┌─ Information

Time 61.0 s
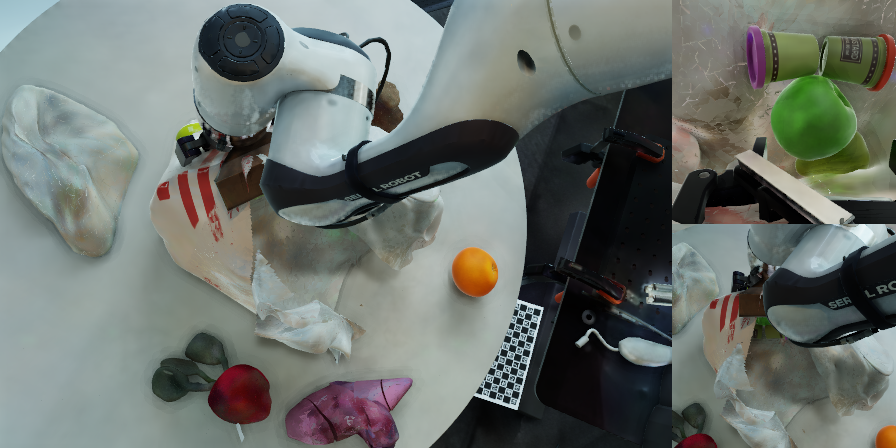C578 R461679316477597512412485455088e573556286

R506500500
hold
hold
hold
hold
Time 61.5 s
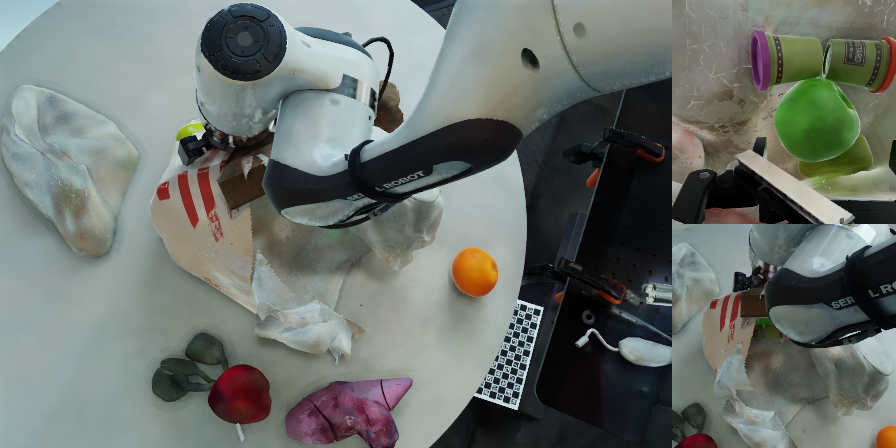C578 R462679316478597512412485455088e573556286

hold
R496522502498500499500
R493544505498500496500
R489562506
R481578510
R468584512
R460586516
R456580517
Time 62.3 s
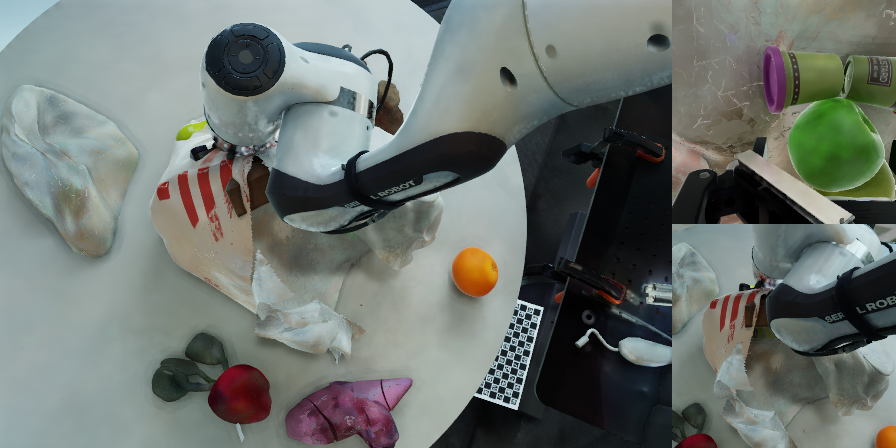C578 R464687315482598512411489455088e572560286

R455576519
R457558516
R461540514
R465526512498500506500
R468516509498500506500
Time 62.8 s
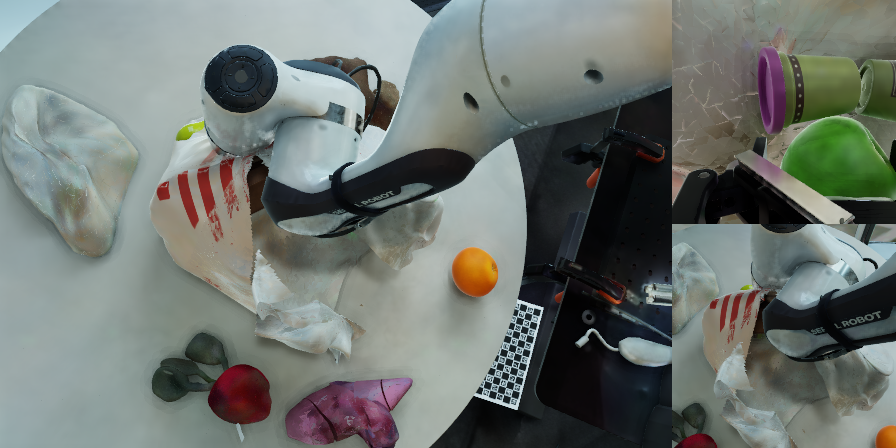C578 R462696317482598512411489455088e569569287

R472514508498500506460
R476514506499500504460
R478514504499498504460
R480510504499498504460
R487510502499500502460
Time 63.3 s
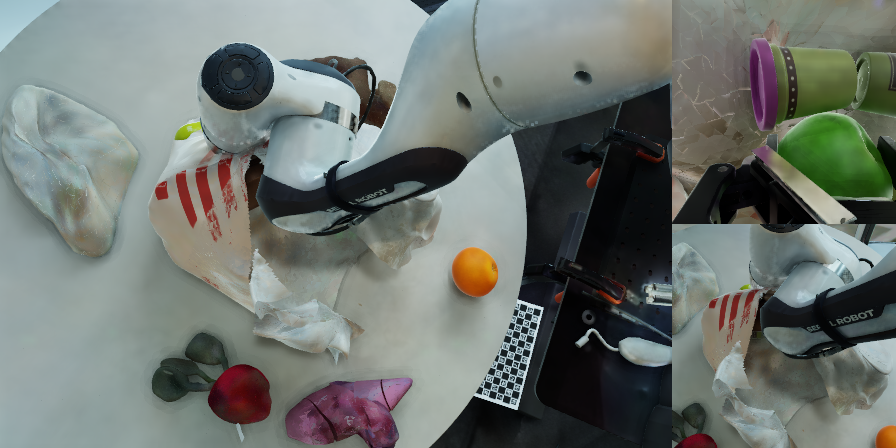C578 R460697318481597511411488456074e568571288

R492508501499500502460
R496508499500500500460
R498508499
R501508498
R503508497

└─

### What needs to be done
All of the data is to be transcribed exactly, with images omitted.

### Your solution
Time 61.0 s
C578 R461679316477597512412485455088e573556286

R506500500
hold
hold
hold
hold
Time 61.5 s
C578 R462679316478597512412485455088e573556286

hold
R496522502498500499500
R493544505498500496500
R489562506
R481578510
R468584512
R460586516
R456580517
Time 62.3 s
C578 R464687315482598512411489455088e572560286

R455576519
R457558516
R461540514
R465526512498500506500
R468516509498500506500
Time 62.8 s
C578 R462696317482598512411489455088e569569287

R472514508498500506460
R476514506499500504460
R478514504499498504460
R480510504499498504460
R487510502499500502460
Time 63.3 s
C578 R460697318481597511411488456074e568571288

R492508501499500502460
R496508499500500500460
R498508499
R501508498
R503508497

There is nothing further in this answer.